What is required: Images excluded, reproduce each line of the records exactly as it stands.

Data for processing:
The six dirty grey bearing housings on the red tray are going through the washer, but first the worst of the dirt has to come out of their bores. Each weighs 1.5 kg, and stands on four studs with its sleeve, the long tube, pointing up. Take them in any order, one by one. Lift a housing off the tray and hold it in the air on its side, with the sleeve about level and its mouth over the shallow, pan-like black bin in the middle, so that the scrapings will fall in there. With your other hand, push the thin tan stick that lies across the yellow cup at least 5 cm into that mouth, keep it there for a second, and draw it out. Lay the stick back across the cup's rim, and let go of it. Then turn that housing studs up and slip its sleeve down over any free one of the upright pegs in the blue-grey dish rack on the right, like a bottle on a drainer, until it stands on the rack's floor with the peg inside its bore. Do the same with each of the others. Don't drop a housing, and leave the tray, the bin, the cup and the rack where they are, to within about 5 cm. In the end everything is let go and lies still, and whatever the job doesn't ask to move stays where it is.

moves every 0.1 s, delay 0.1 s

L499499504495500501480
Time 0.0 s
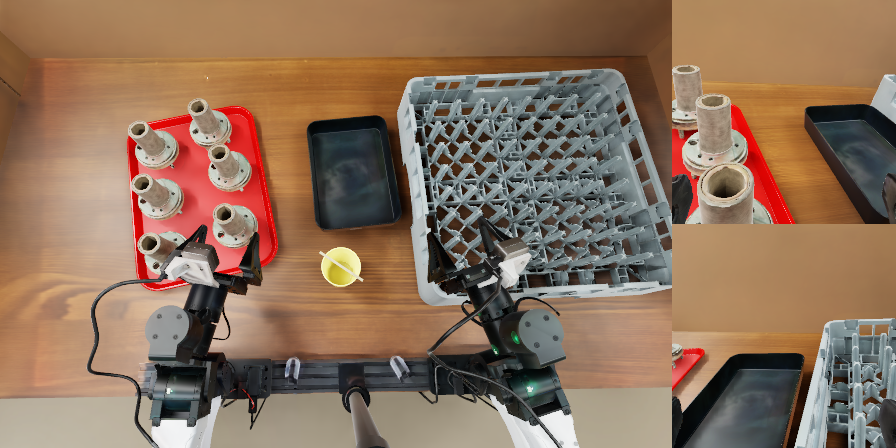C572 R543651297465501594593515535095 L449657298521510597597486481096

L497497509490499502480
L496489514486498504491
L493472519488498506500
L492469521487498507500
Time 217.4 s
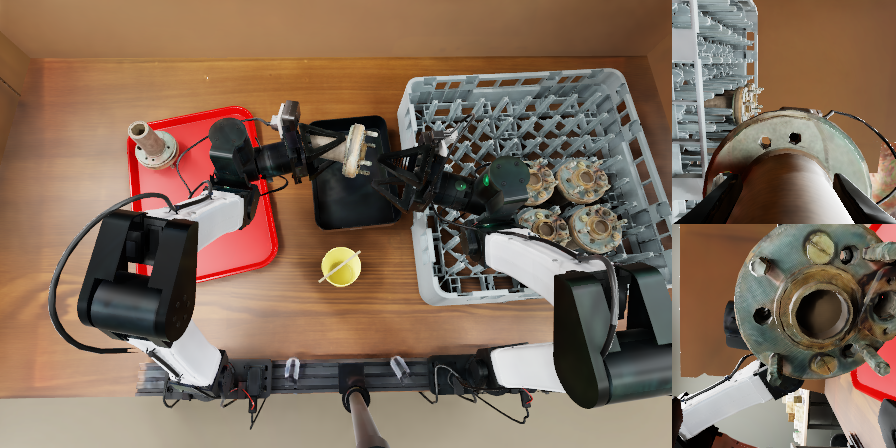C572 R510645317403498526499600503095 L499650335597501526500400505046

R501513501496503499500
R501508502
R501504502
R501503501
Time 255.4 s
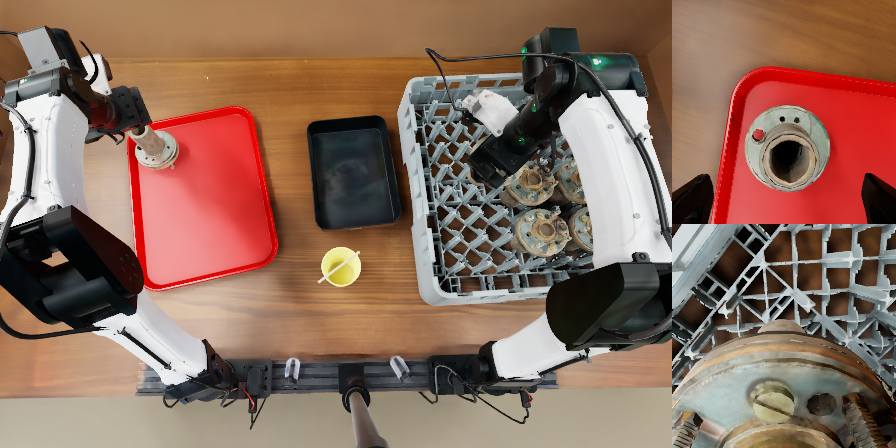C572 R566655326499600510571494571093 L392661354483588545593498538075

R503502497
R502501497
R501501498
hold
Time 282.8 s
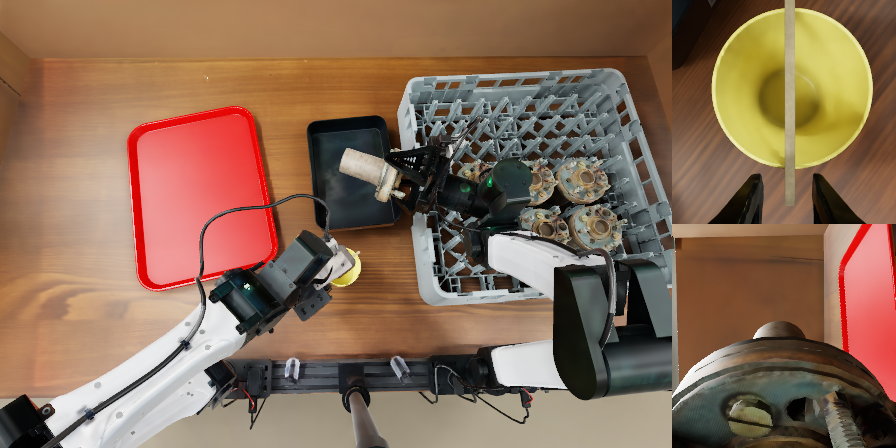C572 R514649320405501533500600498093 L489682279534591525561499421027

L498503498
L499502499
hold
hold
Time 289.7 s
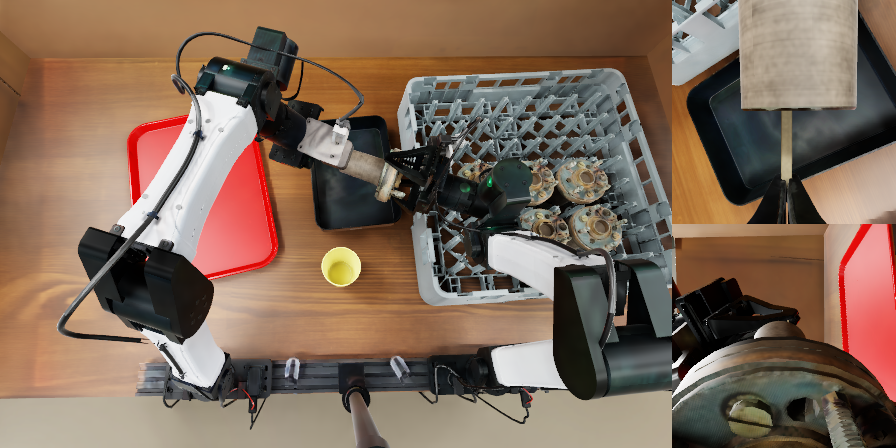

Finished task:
The six dirty grey bearing housings on the red tray are going through the washer, but first the worst of the dirt has to come out of their bores. Each weighs 1.5 kg, and stands on four studs with its sleeve, the long tube, pointing up. Take them in any order, one by one. Lift a housing off the tray and hold it in the air on its side, with the sleeve about level and its mouth over the shallow, pan-like black bin in the middle, so that the scrapings will fall in there. With your other hand, push the thin tan stick that lies across the yellow cup at least 5 cm into that mouth, keep it there for a second, and draw it out. Lay the stick back across the cup's rim, and let go of it. Then turn that housing studs up and slip its sleeve down over any free one of the upright pegs in the blue-grey dish rack on the right, like a bottle on a drainer, until it stands on the rack's floor with the peg inside its bore. Do the same with each of the others. Don't drop a housing, and leave the tray, the bin, the cup and the rack where they are, to within about 5 cm. In the end everything is let go and lies still, and whatever the job doesn't ask to move stays where it is.

moves every 0.1 s, delay 0.1 s

L499499504495500501480
Time 0.0 s
C572 R543651297465501594593515535095 L449657298521510597597486481096

L497497509490499502480
L496489514486498504491
L493472519488498506500
L492469521487498507500
Time 217.4 s
C572 R510645317403498526499600503095 L499650335597501526500400505046

R501513501496503499500
R501508502
R501504502
R501503501
Time 255.4 s
C572 R566655326499600510571494571093 L392661354483588545593498538075

R503502497
R502501497
R501501498
hold
Time 282.8 s
C572 R514649320405501533500600498093 L489682279534591525561499421027

L498503498
L499502499
hold
hold
Time 289.7 s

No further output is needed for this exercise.